Ne consegue che è doppiamente immorale che per difendere gli sprechi si riducano i diritti delle persone. Per le regioni questo teorema è letale, per cui non meraviglia se esse, spalleggiate da compiacenti economisti sanitari, stanno facendo di tutto per spostare il tiro dagli sprechi su nuovi ticket da imporre alle persone e sul ridimensionamento delle tutele di diritto (Lea).

Ma perché dopo anni di aziendalismo, di efficientismo, di marginalismo, le regioni sono così contrarie all’abolizione degli sprechi ? Gli sprechi non sono semplicemente delle spese poco accorte ma sono i prodotti tossici del malgoverno regionale, eliminare gli sprechi quindi non è una semplice operazione di buona amministrazione ma è ribaltare i modi di fare politica, cioè dipanare i viluppi che intrecciano sanità e gestione, sanità e malaffare, ecc.

Gli sprechi appartengono ad un genere di immoralità pubblica che si articola in tante specie e tanti tipi di immoralità e che vanno dalle famose siringhe alle mazzette per rinnovare le convenzioni con il privato ai servizi creati per i raccomandati fino a giungere a interi ospedali creati esclusivamente per interessi politici.

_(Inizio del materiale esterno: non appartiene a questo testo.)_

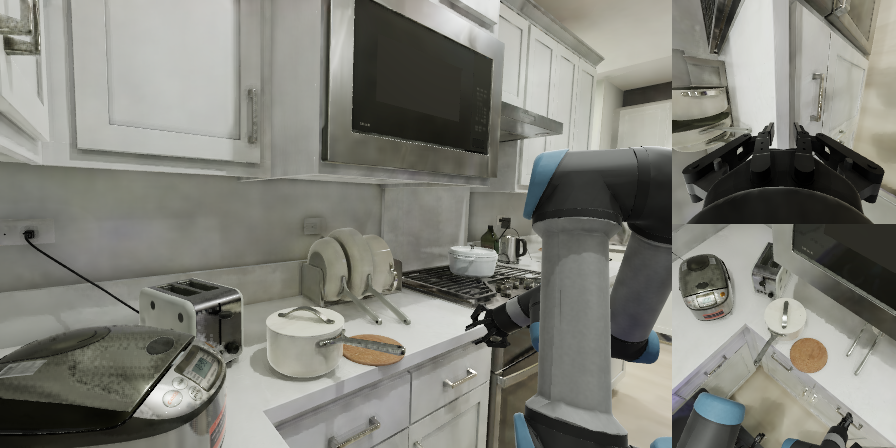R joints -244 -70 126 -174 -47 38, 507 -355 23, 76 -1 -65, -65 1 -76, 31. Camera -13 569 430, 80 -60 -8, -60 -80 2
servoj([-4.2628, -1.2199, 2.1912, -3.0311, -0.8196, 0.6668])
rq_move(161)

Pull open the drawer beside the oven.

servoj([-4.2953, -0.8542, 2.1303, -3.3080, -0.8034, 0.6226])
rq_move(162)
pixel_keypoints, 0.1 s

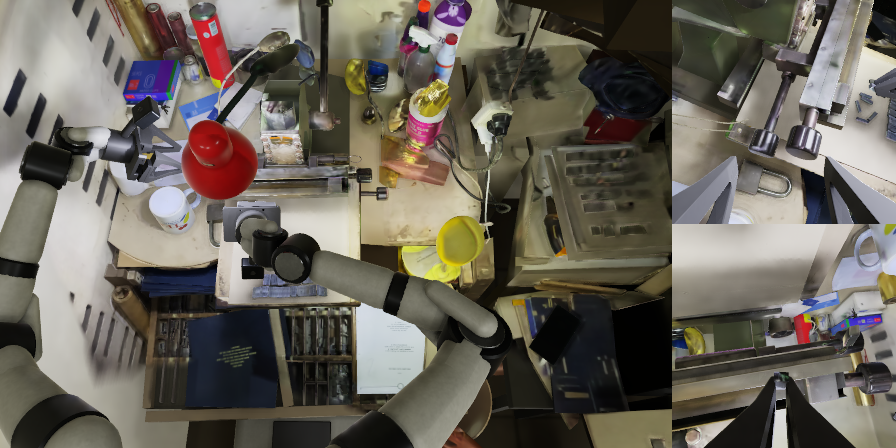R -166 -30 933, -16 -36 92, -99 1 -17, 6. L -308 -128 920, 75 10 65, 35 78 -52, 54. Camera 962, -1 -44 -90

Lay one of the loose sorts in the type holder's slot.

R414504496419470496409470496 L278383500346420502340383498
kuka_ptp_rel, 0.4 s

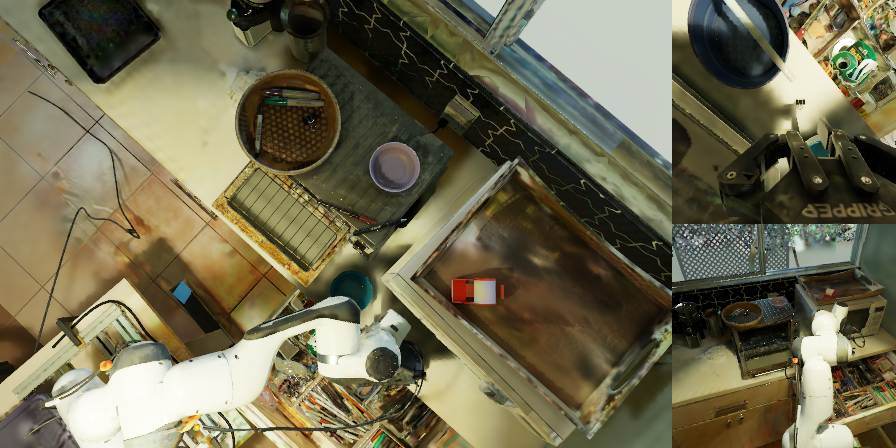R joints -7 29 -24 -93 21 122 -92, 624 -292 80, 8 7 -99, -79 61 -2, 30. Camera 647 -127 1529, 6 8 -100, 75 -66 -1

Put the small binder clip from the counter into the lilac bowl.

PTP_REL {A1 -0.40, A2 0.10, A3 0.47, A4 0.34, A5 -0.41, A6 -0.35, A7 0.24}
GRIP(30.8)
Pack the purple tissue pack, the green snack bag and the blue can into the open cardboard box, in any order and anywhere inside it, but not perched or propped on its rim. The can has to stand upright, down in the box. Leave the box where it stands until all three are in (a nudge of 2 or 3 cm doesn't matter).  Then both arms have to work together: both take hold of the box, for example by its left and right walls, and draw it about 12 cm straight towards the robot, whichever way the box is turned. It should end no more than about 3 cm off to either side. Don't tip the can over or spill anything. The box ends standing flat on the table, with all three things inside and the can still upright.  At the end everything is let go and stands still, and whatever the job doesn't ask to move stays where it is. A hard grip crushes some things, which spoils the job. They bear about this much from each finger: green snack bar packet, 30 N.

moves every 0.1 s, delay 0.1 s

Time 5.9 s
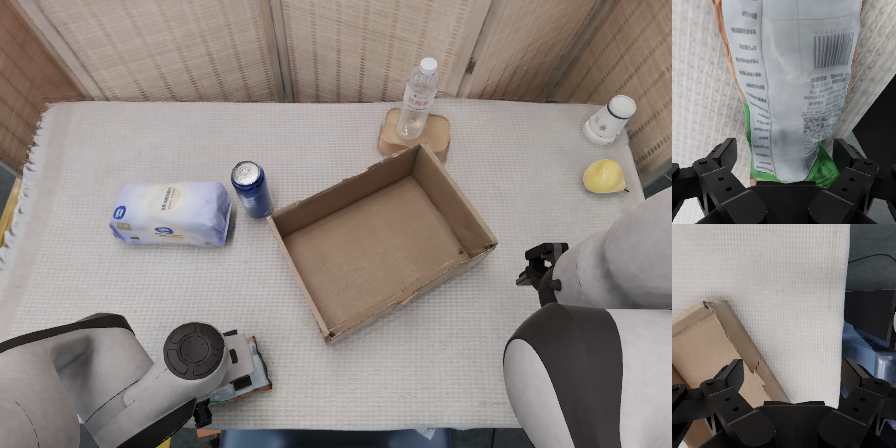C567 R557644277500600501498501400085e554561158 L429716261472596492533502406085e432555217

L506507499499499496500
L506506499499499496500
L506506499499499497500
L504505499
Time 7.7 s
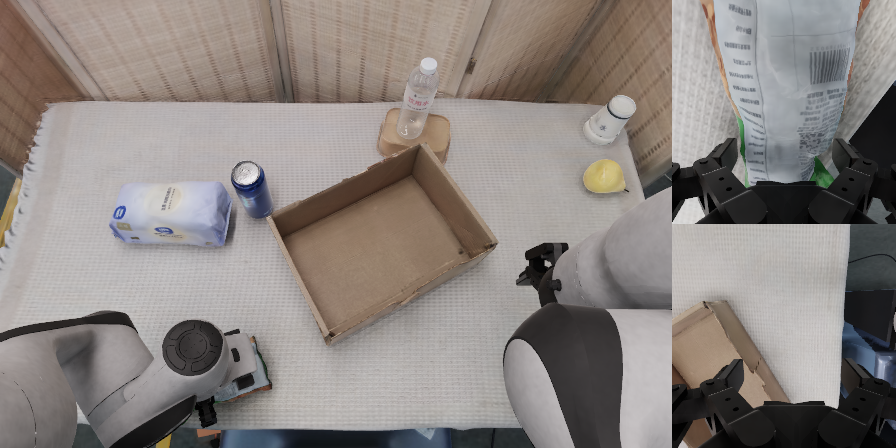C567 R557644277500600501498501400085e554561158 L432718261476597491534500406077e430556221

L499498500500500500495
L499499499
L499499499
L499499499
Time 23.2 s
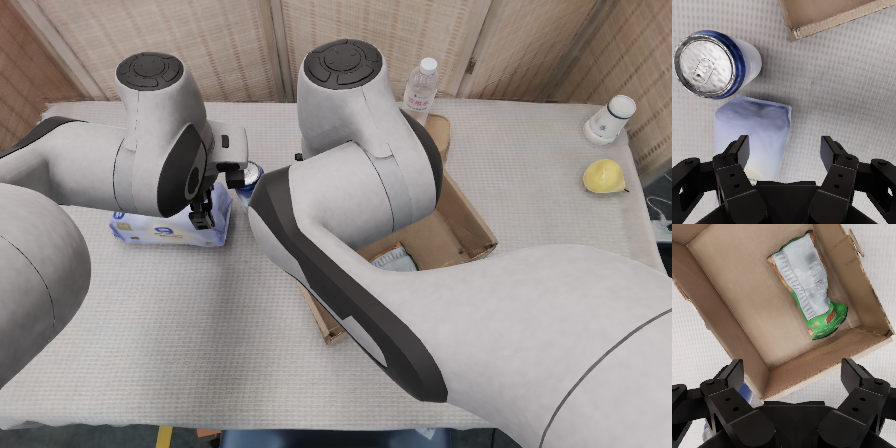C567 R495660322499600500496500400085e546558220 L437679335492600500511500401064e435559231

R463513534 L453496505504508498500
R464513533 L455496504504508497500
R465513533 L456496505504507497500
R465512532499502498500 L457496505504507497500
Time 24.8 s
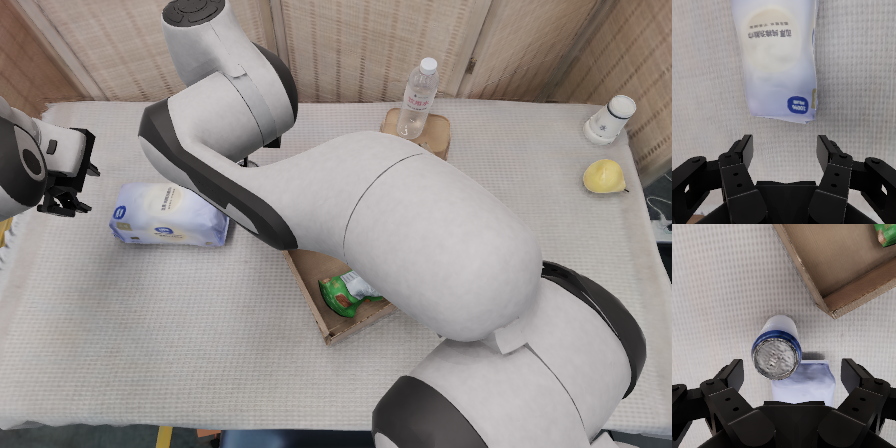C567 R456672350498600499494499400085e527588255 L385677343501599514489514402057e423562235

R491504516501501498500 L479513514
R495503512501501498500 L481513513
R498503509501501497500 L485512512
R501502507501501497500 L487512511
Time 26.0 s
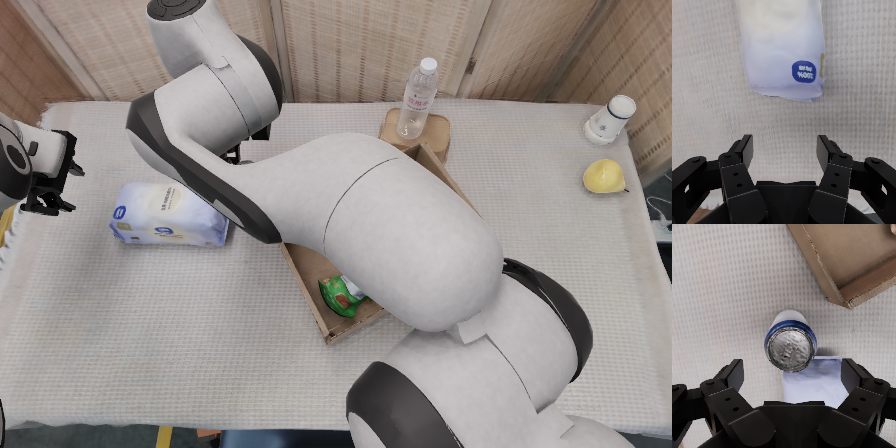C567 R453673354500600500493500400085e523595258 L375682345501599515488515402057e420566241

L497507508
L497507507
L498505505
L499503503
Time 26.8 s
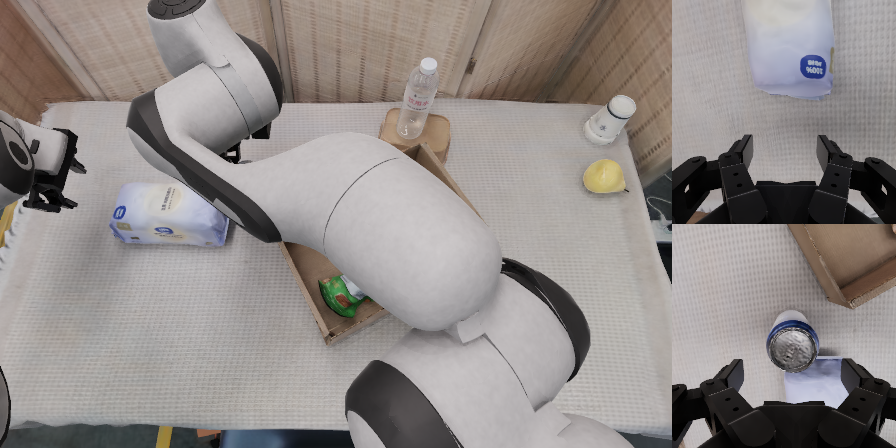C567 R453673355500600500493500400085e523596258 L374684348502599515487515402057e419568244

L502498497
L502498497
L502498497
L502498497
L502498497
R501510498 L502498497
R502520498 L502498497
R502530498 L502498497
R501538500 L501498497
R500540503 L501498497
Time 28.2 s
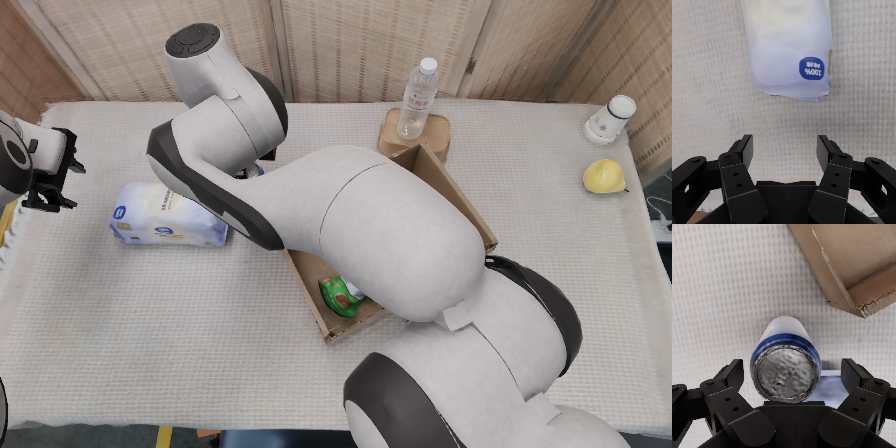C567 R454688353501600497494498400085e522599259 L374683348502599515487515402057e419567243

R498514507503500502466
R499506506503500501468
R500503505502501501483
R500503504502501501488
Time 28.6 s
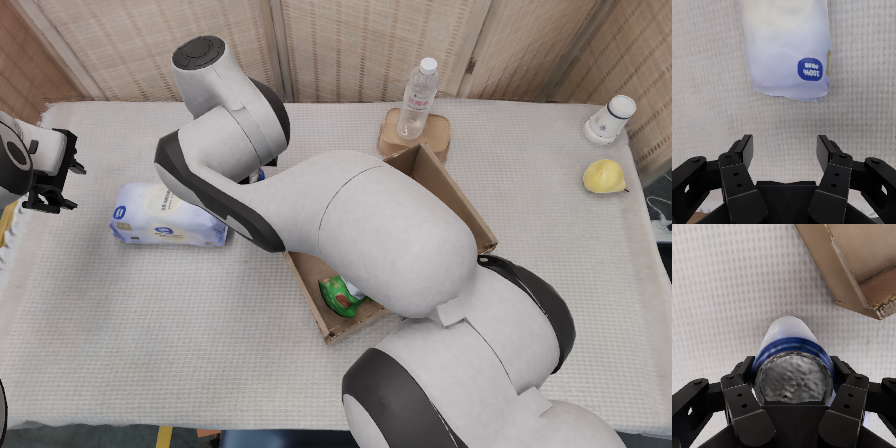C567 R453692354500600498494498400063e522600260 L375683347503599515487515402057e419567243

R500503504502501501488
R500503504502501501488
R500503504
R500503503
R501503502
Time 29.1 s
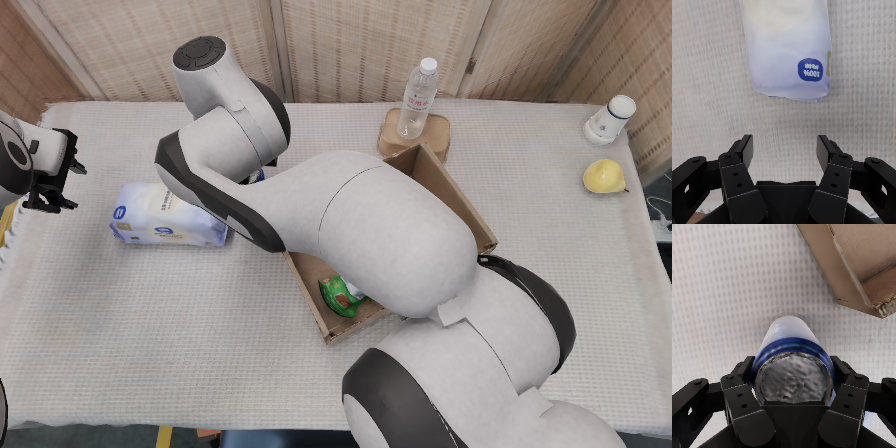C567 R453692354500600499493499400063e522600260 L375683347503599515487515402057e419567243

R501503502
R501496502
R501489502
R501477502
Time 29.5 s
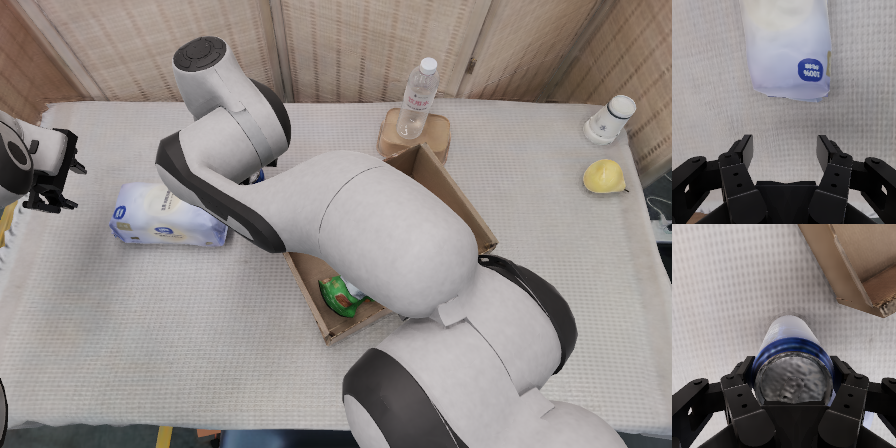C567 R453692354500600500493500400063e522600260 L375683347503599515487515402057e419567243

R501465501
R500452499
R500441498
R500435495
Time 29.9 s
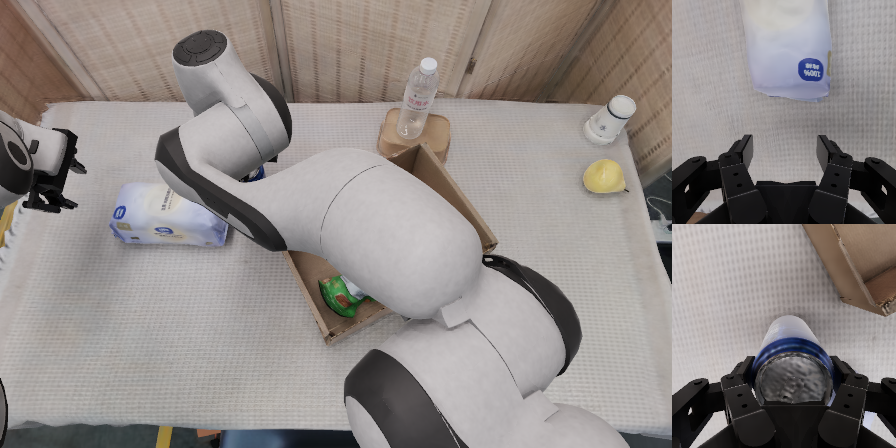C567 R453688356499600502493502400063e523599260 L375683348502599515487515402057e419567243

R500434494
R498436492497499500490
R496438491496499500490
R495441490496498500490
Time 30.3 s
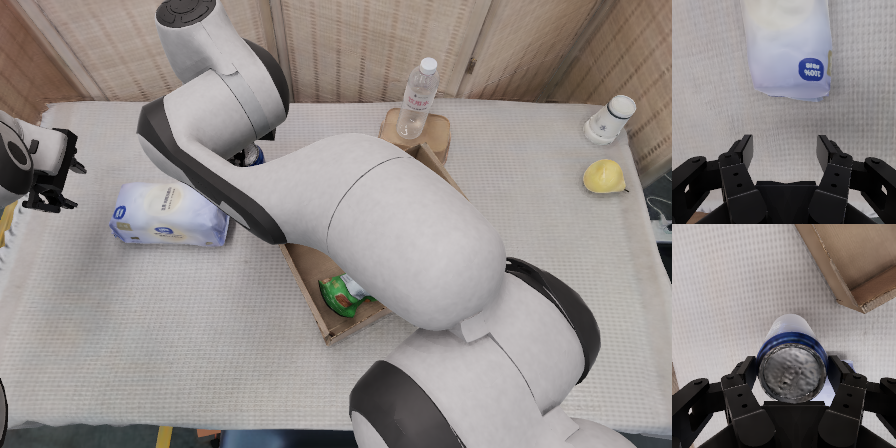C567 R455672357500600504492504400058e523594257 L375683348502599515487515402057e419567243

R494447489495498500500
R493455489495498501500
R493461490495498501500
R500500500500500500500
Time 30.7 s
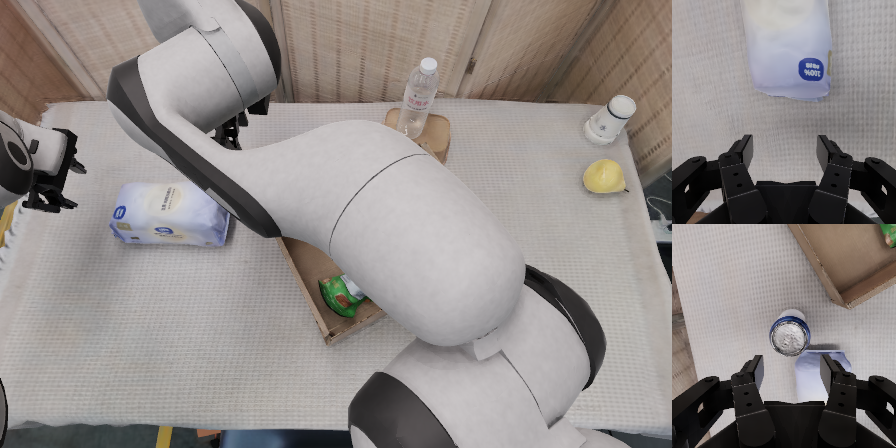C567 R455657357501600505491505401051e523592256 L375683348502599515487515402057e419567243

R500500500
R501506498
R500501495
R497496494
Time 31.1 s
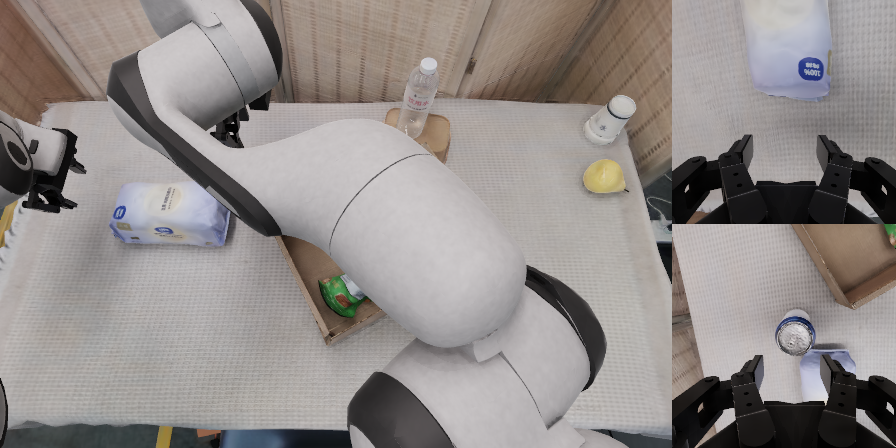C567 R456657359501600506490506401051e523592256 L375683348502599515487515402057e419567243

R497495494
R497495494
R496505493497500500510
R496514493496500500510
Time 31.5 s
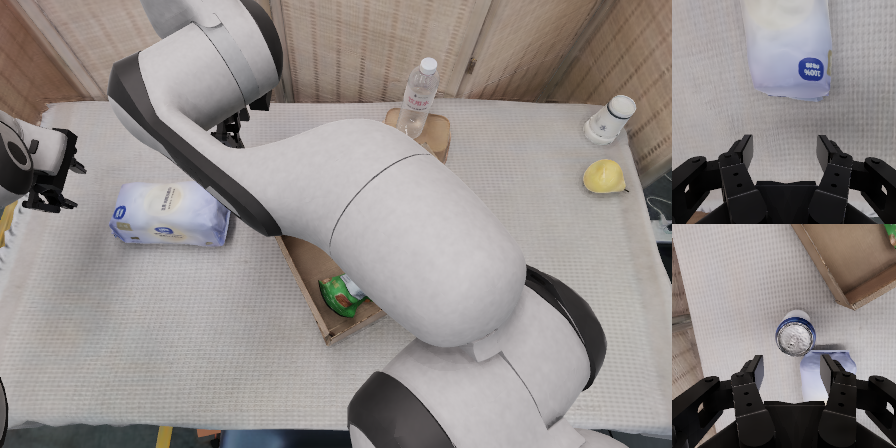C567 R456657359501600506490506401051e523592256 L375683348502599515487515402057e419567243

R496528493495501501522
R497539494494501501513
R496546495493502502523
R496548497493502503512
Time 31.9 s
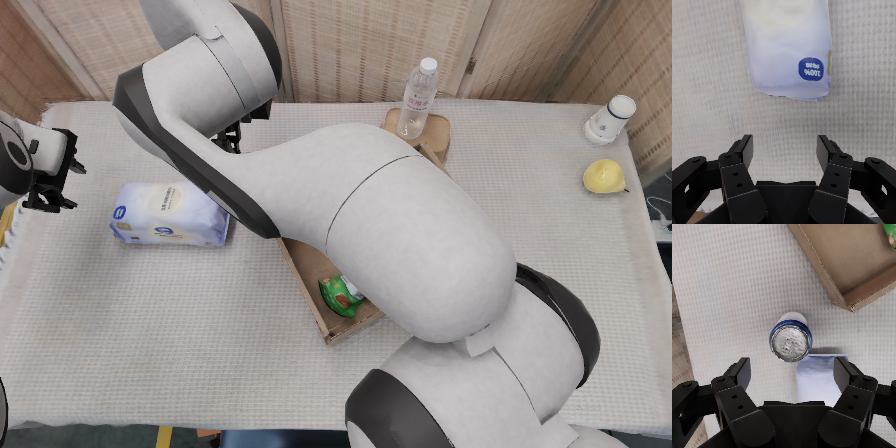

Gli sprechi in tutti questi anni hanno finanziato il consenso politico, le clientele, il voto di scambio, la lottizzazione. Per le regioni quindi fare la guerra agli sprechi sarebbe come darsi la zappa sui piedi.
La prova di ciò è proprio nel «patto per la salute» sottoscritto questa estate, dove si parla di spending review ma non di lotta agli sprechi. In tutti questi anni le regioni per risparmiare non sono intervenute sugli sprechi ma sui redditi delle persone con i ticket, sui servizi con ogni tipo di restrizioni, sulle tutele delle persone, sul numero di posti letto ecc.. Oggi le regioni sono spinte verso soluzioni contro-riformatrici cioè verso l’universalismo selettivo tanto caro ad assicurazioni e mutue.

Per la prima volta le ragioni della immoralità pubblica rischiano di saldarsi con quelle della speculazione finanziaria. Regioni e assicurazioni oggi hanno paradossalmente gli stessi interessi.
Chiediamo alla ministra Lorenzin e al governo: cosa intendono fare per proteggere la nostra sanità pubblica dall’immoralità e dalla speculazione?